Any ideas what could be going on? Thanks for the help.

oguzhanunlu · May 7, 2021, 12:56pm

Hey @samurijv2 ,

Does your playbook config still contain iam? The last error you shared indicates that cluster was created however steps couldn’t get submitted to the cluster and authentication error indicates the usage of iam based on the stacktrace.

Both cluster creation (via cluster config) and step addition (via playbook config) resolves authentication separately (both config have their credentials section), this is why the initial and the last errors are same.

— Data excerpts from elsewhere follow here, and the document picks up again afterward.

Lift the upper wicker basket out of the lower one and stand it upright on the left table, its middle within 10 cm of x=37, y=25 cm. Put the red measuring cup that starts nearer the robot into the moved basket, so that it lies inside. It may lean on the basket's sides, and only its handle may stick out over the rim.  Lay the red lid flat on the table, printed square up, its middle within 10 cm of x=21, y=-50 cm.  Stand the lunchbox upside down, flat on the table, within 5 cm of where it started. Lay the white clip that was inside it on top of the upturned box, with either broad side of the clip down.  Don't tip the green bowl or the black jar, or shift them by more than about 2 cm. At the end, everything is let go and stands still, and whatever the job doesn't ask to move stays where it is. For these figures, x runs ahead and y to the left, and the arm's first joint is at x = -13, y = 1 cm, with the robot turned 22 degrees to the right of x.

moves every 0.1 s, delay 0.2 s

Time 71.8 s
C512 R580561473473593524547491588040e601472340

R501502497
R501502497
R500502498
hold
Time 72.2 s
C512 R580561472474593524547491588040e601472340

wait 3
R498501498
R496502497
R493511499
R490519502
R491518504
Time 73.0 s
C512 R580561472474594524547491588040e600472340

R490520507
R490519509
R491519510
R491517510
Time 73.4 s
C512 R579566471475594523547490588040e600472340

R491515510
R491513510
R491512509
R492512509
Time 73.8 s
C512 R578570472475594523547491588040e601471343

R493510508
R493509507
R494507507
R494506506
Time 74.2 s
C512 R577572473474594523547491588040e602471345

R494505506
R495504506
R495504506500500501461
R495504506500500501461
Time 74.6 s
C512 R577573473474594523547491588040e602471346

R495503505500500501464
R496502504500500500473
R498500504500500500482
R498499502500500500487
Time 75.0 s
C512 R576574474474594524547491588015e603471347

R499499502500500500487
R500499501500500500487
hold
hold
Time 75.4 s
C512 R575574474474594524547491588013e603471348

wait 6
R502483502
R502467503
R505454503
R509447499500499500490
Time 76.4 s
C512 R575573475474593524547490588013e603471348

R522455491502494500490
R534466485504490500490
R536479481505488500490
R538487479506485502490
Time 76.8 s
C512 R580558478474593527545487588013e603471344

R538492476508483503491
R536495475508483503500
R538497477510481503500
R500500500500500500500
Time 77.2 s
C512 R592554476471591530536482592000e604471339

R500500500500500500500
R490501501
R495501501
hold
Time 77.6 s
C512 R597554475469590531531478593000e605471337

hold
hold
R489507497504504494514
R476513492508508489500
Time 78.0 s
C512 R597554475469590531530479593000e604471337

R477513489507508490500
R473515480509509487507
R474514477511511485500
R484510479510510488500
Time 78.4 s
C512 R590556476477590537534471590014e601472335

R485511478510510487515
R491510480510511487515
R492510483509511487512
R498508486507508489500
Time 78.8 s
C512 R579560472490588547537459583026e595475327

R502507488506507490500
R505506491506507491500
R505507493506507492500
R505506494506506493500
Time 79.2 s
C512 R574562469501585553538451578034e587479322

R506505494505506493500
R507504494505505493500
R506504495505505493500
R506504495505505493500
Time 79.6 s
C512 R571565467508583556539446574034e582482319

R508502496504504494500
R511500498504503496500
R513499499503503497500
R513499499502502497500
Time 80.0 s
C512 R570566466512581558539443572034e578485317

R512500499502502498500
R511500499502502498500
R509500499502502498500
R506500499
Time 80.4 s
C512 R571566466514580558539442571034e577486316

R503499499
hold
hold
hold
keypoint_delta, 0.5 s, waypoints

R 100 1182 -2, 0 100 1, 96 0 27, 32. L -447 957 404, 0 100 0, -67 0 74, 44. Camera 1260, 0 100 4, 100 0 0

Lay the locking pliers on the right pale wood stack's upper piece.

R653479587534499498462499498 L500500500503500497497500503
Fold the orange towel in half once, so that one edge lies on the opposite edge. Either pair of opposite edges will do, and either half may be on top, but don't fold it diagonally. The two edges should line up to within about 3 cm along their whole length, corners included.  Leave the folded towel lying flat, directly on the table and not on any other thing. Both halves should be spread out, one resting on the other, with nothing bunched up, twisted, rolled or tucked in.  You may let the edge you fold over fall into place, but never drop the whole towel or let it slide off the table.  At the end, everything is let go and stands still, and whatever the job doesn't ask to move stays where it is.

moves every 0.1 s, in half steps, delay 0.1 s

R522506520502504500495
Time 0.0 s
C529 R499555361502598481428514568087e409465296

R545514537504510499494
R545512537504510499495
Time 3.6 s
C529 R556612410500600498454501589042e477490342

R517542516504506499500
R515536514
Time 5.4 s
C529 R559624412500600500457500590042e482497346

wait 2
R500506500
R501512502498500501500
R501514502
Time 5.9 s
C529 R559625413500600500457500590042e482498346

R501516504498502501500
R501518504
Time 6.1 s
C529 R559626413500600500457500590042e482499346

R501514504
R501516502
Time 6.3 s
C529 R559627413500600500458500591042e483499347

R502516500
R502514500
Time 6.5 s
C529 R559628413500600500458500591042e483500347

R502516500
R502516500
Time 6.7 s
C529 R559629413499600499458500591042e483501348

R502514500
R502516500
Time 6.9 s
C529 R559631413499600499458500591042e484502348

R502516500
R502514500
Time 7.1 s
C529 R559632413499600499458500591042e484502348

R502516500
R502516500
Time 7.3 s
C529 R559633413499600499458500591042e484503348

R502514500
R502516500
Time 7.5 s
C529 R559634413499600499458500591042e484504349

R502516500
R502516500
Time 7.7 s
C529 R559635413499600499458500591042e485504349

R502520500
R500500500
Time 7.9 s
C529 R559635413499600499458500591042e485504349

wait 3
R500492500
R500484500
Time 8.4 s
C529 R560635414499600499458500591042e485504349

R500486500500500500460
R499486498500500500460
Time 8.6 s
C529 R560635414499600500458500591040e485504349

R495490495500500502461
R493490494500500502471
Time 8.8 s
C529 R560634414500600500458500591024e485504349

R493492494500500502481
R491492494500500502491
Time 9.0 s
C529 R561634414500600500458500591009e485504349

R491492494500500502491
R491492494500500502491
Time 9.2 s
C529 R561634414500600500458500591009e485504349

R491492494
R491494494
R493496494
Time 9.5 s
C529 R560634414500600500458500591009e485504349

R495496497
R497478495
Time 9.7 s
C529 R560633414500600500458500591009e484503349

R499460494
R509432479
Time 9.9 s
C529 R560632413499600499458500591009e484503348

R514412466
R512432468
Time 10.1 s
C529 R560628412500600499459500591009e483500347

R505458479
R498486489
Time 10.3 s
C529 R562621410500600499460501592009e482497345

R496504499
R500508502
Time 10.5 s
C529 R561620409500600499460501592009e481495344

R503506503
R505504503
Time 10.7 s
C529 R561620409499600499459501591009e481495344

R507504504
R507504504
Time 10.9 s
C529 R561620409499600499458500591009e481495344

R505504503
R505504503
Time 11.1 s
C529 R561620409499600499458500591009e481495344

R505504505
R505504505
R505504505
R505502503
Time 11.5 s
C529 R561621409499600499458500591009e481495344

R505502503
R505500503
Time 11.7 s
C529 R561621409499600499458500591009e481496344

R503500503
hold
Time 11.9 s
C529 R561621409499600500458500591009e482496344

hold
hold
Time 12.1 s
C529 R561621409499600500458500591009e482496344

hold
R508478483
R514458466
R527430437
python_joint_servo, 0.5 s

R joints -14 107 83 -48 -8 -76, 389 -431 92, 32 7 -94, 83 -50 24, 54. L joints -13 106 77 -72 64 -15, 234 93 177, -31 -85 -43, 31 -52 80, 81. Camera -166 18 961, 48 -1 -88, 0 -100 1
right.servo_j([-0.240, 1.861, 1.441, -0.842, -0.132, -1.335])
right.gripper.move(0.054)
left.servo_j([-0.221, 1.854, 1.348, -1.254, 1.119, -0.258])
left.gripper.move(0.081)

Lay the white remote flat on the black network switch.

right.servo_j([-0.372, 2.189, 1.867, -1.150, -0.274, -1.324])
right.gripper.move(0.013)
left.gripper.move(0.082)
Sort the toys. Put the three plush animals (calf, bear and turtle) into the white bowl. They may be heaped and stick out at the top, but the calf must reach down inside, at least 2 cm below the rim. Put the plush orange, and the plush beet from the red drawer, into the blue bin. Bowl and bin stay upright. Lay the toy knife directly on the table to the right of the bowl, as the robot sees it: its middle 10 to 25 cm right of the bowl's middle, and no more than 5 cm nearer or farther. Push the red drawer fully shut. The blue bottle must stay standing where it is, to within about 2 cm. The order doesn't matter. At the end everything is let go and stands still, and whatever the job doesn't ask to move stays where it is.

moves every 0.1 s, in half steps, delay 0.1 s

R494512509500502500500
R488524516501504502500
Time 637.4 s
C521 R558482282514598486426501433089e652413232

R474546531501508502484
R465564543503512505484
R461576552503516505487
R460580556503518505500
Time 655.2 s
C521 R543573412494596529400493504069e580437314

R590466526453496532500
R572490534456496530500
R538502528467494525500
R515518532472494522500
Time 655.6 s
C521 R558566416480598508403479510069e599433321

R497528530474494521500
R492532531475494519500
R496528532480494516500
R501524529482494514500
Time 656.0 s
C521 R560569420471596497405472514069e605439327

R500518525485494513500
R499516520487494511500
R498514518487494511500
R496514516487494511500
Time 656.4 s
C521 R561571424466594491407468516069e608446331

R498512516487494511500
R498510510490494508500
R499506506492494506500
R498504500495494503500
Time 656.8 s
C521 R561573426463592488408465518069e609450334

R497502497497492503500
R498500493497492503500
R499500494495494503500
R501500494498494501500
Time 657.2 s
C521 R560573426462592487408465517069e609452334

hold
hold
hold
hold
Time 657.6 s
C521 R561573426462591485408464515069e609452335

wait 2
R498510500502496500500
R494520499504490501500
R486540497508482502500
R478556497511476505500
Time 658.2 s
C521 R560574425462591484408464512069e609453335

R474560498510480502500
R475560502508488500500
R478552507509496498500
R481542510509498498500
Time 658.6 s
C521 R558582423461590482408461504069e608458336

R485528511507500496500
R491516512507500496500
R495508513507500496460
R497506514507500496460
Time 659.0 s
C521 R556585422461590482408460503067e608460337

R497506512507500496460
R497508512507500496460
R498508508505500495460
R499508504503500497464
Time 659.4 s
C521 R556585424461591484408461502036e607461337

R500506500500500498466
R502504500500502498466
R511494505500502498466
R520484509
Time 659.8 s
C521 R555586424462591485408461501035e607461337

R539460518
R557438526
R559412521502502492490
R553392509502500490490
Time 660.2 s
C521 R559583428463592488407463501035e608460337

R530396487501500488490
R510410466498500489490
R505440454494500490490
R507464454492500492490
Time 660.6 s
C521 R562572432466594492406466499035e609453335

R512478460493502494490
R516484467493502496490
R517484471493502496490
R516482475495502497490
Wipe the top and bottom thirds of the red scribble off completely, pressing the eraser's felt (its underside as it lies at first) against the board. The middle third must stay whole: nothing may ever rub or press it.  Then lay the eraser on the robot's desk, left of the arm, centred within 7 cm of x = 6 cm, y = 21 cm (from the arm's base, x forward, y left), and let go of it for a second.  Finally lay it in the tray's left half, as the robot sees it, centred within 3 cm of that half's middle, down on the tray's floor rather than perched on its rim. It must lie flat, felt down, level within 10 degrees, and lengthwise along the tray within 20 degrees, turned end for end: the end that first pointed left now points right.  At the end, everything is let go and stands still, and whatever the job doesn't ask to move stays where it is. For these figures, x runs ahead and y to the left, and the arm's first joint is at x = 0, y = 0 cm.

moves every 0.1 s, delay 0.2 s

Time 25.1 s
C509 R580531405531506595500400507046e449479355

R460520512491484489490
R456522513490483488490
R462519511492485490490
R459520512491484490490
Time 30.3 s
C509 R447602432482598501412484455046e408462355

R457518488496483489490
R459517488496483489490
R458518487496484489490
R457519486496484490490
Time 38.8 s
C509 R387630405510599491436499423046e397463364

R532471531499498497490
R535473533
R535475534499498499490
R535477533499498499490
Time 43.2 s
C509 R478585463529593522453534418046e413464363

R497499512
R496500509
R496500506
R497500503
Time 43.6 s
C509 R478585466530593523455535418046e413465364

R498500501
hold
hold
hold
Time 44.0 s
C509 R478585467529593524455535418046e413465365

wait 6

I’m not sure why your EC2 instance can’t reach metadata service via iam config but it is worth trying other authentication options to bypass this for now.

Please keep us posted!

samurijv2 · May 7, 2021, 4:29pm

Good catch! Indeed, I had only hardcoded my credentials in cluster.json. I did the same in playbook.json and events_manifest.json and that resolved the error. The EMR cluster will launch successfully now, but something is now causing the “Snowflake Transformer” step of the jobflow to fail, which in turn cancels the “Snowplow Loader” step:

INFO[0000] Launching EMR cluster with name 'dataflow-runner - snowflake transformer'...
INFO[0000] EMR cluster is in state STARTING - need state WAITING, checking again in 30 seconds...
INFO[0030] EMR cluster is in state STARTING - need state WAITING, checking again in 30 seconds...
INFO[0060] EMR cluster is in state STARTING - need state WAITING, checking again in 30 seconds...
INFO[0090] EMR cluster is in state STARTING - need state WAITING, checking again in 30 seconds...
INFO[0120] EMR cluster is in state STARTING - need state WAITING, checking again in 30 seconds...
INFO[0150] EMR cluster is in state STARTING - need state WAITING, checking again in 30 seconds...
INFO[0180] EMR cluster is in state STARTING - need state WAITING, checking again in 30 seconds...
INFO[0210] EMR cluster is in state STARTING - need state WAITING, checking again in 30 seconds...
INFO[0240] EMR cluster is in state STARTING - need state WAITING, checking again in 30 seconds...
INFO[0271] EMR cluster launched successfully; Jobflow ID: j-1I4FIFH03VFHI
INFO[0271] Successfully added 2 steps to the EMR cluster with jobflow id 'j-1I4FIFH03VFHI'...
ERRO[0361] Step 'Snowflake Transformer' with id 's-1JPE69F8BAL71' was FAILED
ERRO[0361] Step 'Snowflake Loader' with id 's-108NB5RZ9G7Y' was CANCELLED
INFO[0361] Terminating EMR cluster with jobflow id 'j-1I4FIFH03VFHI'...
INFO[0361] EMR cluster is in state TERMINATING - need state TERMINATED, checking again in 30 seconds...
INFO[0391] EMR cluster is in state TERMINATING - need state TERMINATED, checking again in 30 seconds...
INFO[0421] EMR cluster is in state TERMINATING - need state TERMINATED, checking again in 30 seconds...
INFO[0451] EMR cluster is in state TERMINATING - need state TERMINATED, checking again in 30 seconds...
INFO[0482] EMR cluster terminated successfully
ERRO[0482] Transient EMR run completed with errors
ERRO[0482] 2/2 steps failed to complete successfully
2/2 steps failed to complete successfully

I suspect this means there’s a problem in my playbook.json file, which you can see in the original post. Does anything look off in there?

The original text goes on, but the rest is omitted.